Seeing Red on the Green Dot

On the day Ireland made history by being the second country in the world to declare a Climate Emergency, the Minister for Communications, Climate Action and the Environment, Richard Bruton visited St. Augustine’s National School, Clontuskert outside Ballinasloe. On foot of this meeting, the Minister launched a new labelling system, unique to Ireland on Friday 21st June, to make it easier for people to recycle.

Minister Richard Bruton visits Clontuskert School to learn about the issues with the Green Dot

This small rural school has spent the past two years researching Ireland’s Waste Management Systems and discovered a major issue with packaging and waste separation. They wanted to alert the Minister to this problem personally and appeal to him to action change. Minister Ciaran Cannon set up the meeting, following the ESB Science Blast event at the RDS, where the students had explained the issues and their solutions, and asked him to work with the government on their behalf.

The problem arose with the Green Dot symbol. In Ireland, this European award is given by Repak. It is NOT a recycling symbol. It means that the company who made the product contributed financially towards a recycling fund in Europe and does not necessarily mean that the packaging can be recycled. These funds are used for worthy projects across Ireland; however, problems arose with the system as the Clontuskert students discovered.

In a survey of adults, designed by the students of St. Augustine’s, they found that 84% thought the Green Dot was the Recycling symbol. Furthermore, following an invite to Dunne’s SuperValu in Ballinasloe students were shocked to find that over 17% of packaging only had the Green Dot on it and could not be recycled. The findings in other supermarkets and shops are similar to this. Because the Green Dot is perceived to be the Recycling Symbol this waste goes into the recycling stream and contaminates the rest of the recycling in the bag. According to Campbell Finnie, Manager of Barna Recycling, who collaborated with Clontuskert on the project, some waste management companies send contaminated bags to landfill rather than separating the waste.

At Galway Science and Technology Festival in November, led by teacher Kathy Colohan, students showcased their work and sought to educate people about their recycling and waste separation. The Project won the Overall Schools’ stand Award for their work. Dr. Anne Dolan of Mary Immaculate College and Nóirín Burke of Galway Atlanticaquaria, connected with the class and developed their understanding of the effects of climate change.

Clontuskert students have linked with other schools across the world to empower them to create change. They are currently members of the #NoMorePlastic project involving 416 schools across 68 countries. Here they explore, brainstorm, discuss, create, connect, reflect and share their findings via weekly videos on  Collaboration with their global peers leads to a deeper understanding about global problems with plastic, microplastics and the plastic soup in our oceans.
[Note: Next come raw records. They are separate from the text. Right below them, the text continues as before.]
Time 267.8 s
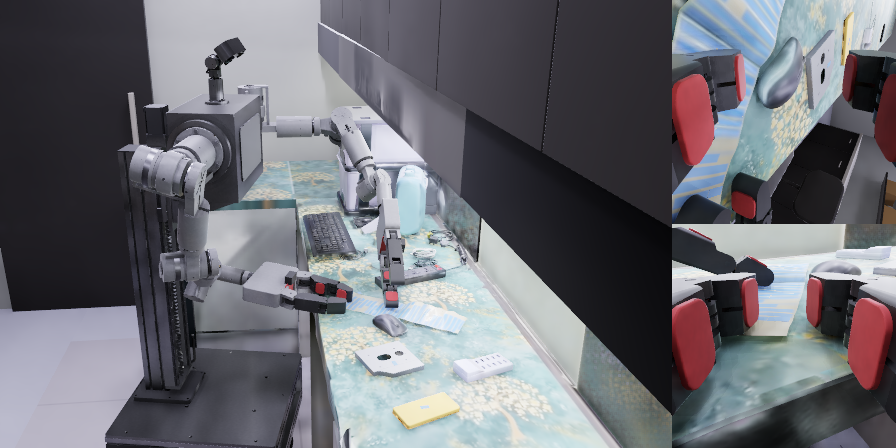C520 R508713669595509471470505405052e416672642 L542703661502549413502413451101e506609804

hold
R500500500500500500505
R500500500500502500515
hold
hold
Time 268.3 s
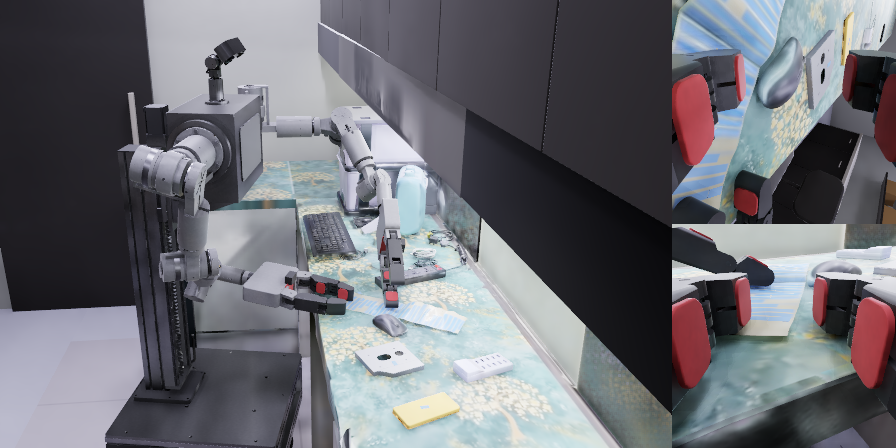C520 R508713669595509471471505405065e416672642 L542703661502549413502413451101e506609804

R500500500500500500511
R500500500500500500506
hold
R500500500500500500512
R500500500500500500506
The students received a letter from President Michael D. Higgins who encouraged them in their work. He wrote; “As President of Ireland, I am very proud of the many young citizens in this country who are constantly willing to rethink, reimagine and re-consider the way we live in order that real difference can be achieved. The pupils of St. Augustine’s are such young citizens and I would like to thank you for your commitment to working together, to explore the many ways in which we can address the critical challenge of climate change.”

The students created a website called with a short animation to explain the problems with waste symbols in Ireland and especially with the Green Dot. They have also worked with parent and graphic designer, Caitríona Murphy to design an app to scan packaging and inform the householder of what can and cannot be recycled.

During their research, Clontuskert students found that while 25% of products had both the Green Dot and the recycling symbol, 10.5 % had no symbols at all and 60% of products with more than more two layers, were not labelled correctly! This is not only an issue in Ireland but in Europe also, compounded by the fact that 84% think the Green Dot is the recycling symbol. The new system introduced by Minister Bruton will clearly identify whether an item is widely recycled, non-recyclable or whether more information should be sought before deciding how to dispose on

Principal teacher, Kate Murray said, “The students are delighted that their work has had an impact on the way packaging symbols work in Ireland and that following his visit to Clontuskert, Minister Bruton has moved to make recycling easier for people across the country. This coordinated approach will ensure positive change for the future.”